Ia juga mengatakan, saat ini jumlah alumni UKI sudah mencapai lebih dari 50 ribu orang, dan dari alumni itu sudah banyak yang beprestasi. 

"Saya melihat banyak alumni UKI jadi jenderal, menteri, gubernur, dan pejabat tinggi lainnya. Artinya, di luar kita dapat bersaing dengan alumni lain termasuk juga dari perguruan tinggi negeri," tambahnya. 

Dhaniswara yakin dan percaya, keinginan jadi universitas unggulan pasti bisa tercapai. UKI harus ada perubahan besar, mulai dari sikap dan mental.
Alumni dari fakultas kedokteran, katanya, juga cukup membanggakan, karena saat ini ada 17 orang dokter menduduki jabatan penting sebagai direktur di rumah sakit pemerintah. Bukan tidak mungkin, Dhaniswara menambahkan, nantinya alumni UKI ada yang bisa jadi Presiden, katanya dengan nada bergurau. 

"Oleh karenanya, kerjasama alumni dan civitas akademika harus terus dijalin. Saya datang akan melayani semua pihak dengan standar dan mutu tinggi, bukan mau dilayani," katanya. 

Menurut Dr Dhaniswara, tugas utama dari universitas adalah jalankan tri dharma perguruan tinggi dan menciptakan alumni unggulan. Disebutkan Dr Dhaniswara, alumni UKI kini jumlahnya mencapai sekitar 50.000 orang dan tidak ada lawannya dibanding universitas swasta lainnya dari segi kualitas.

"Jadi universitas unggul dapat tercapai dengan didukung oleh kualitas mahasiswanya, kualitas lembaga, kualitas dan kuantitas Sumber Daya Manusia (SDM), serta kualitas penelitian. Kalau fokus pada empat hal itu, UKI akan menjadi universitas yang diinginkan," kata Dr Dhaniswara.

Dr Dhaniswara juga mengklaim sudah tidak ada lagi waktu bagi dirinya untuk menunggu dan belajar, melainkan harus 'meluncur dan bangkit' membawa UKI menjadi universitas unggulan. Apalagi setelah enam bulan belakangan, dirinya sempat mengemban tanggung jawab sebagai Wakil Rektor UKI.

"Tag line utama saya adalah, UKI hebat. Saya yakin, kalau bekerja dengan hati ikhlas, tulus, akan meraih prestasi baik. Niatkan apa yang dikerjakan sebagai ibadah pada Tuhan agar berbuah manis. Bangkitkan kampus tercinta jadi kampus uggul, cetak anak berkualitas dan jaya selama lamanya.

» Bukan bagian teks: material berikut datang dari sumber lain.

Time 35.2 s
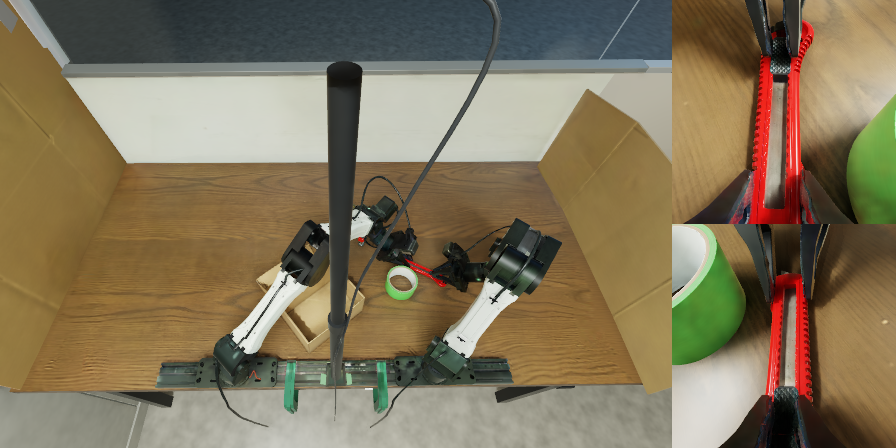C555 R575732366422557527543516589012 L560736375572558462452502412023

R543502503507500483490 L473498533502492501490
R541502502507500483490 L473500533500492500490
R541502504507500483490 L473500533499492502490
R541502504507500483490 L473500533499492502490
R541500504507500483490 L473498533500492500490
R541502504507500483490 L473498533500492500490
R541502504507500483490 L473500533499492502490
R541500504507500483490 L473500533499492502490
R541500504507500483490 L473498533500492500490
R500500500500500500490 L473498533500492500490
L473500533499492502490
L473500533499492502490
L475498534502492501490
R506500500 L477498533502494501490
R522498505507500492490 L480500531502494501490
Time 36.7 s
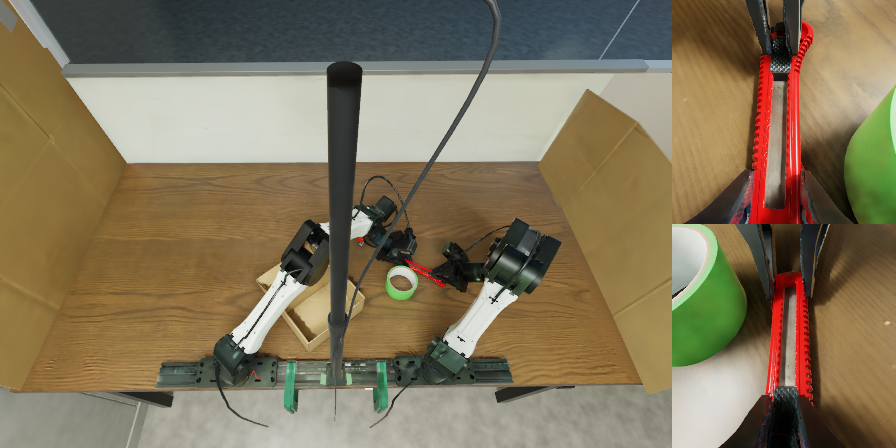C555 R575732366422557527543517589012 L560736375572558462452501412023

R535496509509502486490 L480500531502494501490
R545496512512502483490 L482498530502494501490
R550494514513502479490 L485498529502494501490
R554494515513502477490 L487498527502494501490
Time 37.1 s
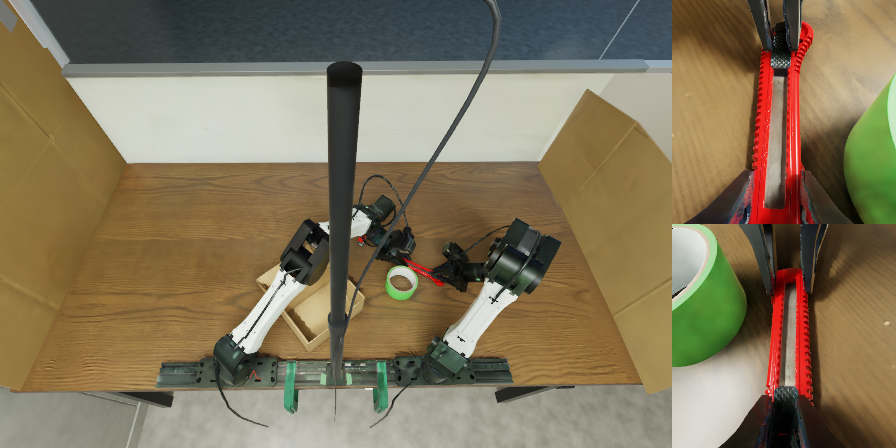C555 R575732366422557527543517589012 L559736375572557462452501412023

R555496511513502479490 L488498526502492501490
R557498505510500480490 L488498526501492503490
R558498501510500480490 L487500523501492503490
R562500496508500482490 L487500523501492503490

Saya janji lakukan amanah sebaik-baiknya dengan kemampuan saya," terang Dr Dhaniswara.

Pelantikan yang diselenggarakan di Auditorium Grha William Soeryadjaya, Fakultas Kedokteran UKI, Cawang, dihadiri sejumlah pejabat seperti dari Kodam jaya, DPR dan ketua alumni UKI Saor Siagian, yang saat ini menjabat sebagai pengacara KPK.

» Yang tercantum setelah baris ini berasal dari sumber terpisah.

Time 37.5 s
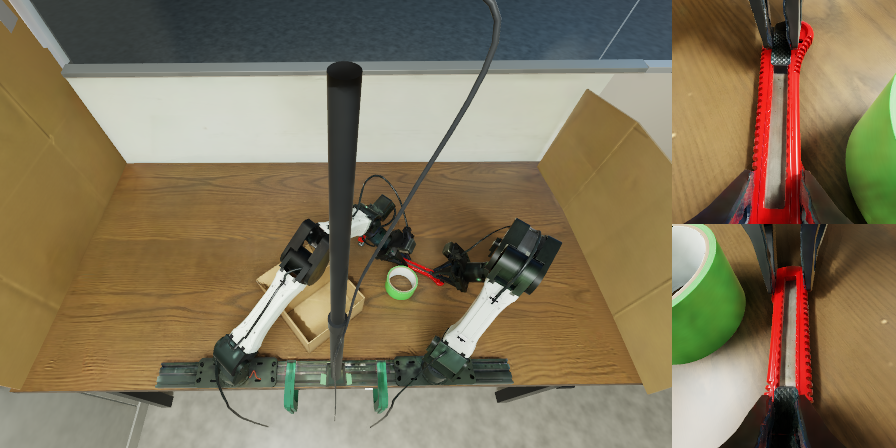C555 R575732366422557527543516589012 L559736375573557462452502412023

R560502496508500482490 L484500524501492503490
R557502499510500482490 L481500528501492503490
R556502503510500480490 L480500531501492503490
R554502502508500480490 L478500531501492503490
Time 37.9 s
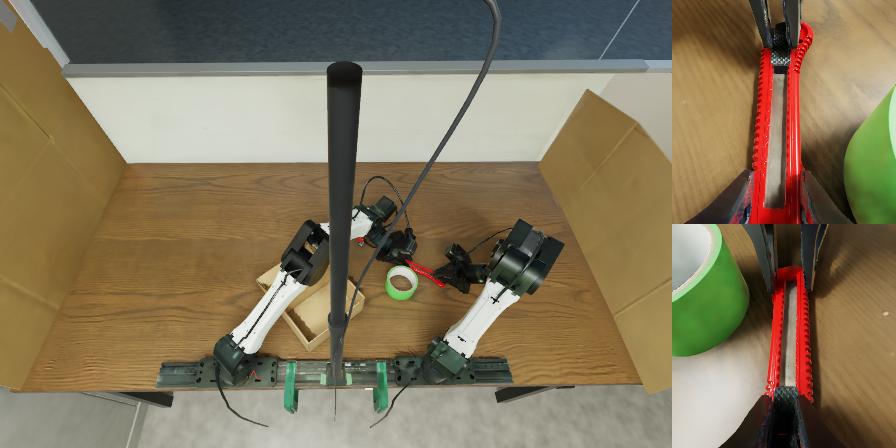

Hadir pula dalam pelantikan jajaran pembina, pengawas dan pengurus yayasan UKI, para mantan Rektor UKI, Rektor dan perwakilan perguruan tinggi di Indonesia, perwakilan gereja, para guru besar, para tokoh alumni yang berhimpun dalam UKI, para mahasiswa dan para undangan lainnya.